ATM Kinase Is a Positive Regulator of TLR3-Mediated NF-κB Activation (A) Silencing of ATM using two pairs of unique siRNAs reduced NF-κB luciferase reporter activation driven by poly(I:C) stimulation in HEK293T cells. (B and C) Silencing of ATM reduced IL8 secretion driven by poly(I:C) stimulation, respectively, in HEK293T cells and human primary monocytes. (D) Type-I interferon beta reporter activity was unaffected by ATM silencing. (E) Poly(I:C) stimulation induced phosphorylation of ATM in HEK293T cells. The data are representative of at least three independent experiments. (F) ATM silencing reduced the ability of HEK293T cells to support NF-κB luciferase reporter activation induced by ectopic expression of 50 ng each of TRIF, TRAF6, TAK1/TAB2, IKKβ for 24 h. (G) ATM silencing reduced phosphorylation of Ikβ upon poly(I:C) stimulation. The data are representative of at least three independent experiments. (H) ATM silencing reduced the ability of p65 to bind to target DNA in poly(I:C)-treated HEK293T cells. (I) ATM silencing reduced NOD2-mediated NF-κB luciferase reporter activation driven by muramyl dipeptide (MDP) stimulation in HEK293T cells. The values shown for (A–F, H, and I) are mean ± SE of three independent experiments performed in triplicates.
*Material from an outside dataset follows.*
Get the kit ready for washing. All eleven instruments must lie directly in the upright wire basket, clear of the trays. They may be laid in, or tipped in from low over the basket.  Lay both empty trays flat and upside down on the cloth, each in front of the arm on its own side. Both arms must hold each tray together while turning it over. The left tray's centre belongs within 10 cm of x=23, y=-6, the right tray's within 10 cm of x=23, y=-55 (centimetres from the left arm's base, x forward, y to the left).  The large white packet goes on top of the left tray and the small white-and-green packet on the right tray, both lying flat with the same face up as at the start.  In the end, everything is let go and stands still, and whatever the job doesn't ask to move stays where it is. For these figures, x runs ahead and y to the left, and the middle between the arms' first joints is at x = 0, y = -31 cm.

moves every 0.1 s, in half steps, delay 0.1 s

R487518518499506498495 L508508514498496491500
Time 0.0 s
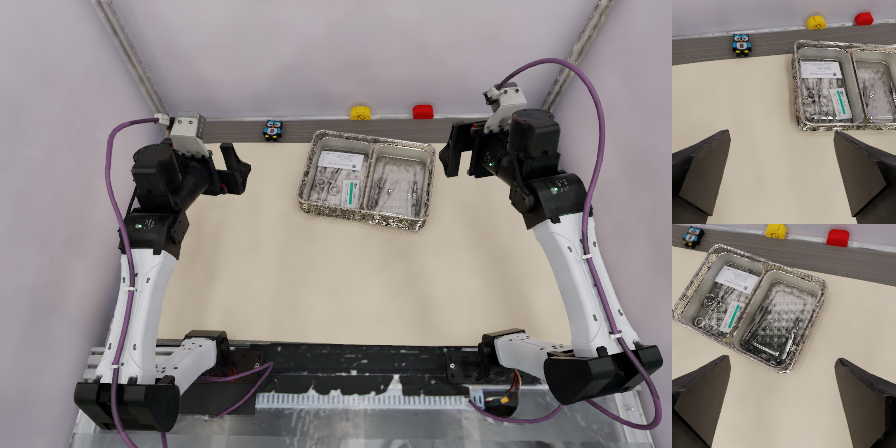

The statistical significance of the difference in values between groups was analyzed using an unpaired two-tailed Student's t test, and p values <0.05 were considered statistically significant. ∗∗p value <0.01, ∗p value <0.05. GAPDH, glyceraldehyde 3-phosphate dehydrogenase.

Figure 5

ATM Interacts with and Facilitates NEMO Signaling Complex Assembly (A) Endogenous ATM interacted with endogenous NEMO, TAK1, IKKα, and IKKβ upon stimulation of human primary monocytes with poly(I:C). (B) ATM expression was needed for NEMO to recruit TAK1, IKKα, and IKKβ upon stimulation of human primary monocytes with poly(I:C). ATM-silenced cells were stimulated with poly(I:C) for 120 min, and NEMO co-immunoprecipitation assay was performed. The data are representative of at least three independent experiments. GAPDH, glyceraldehyde 3-phosphate dehydrogenase; WCL, whole-cell lysate; IP, immunoprecipitation; IB, immunoblot.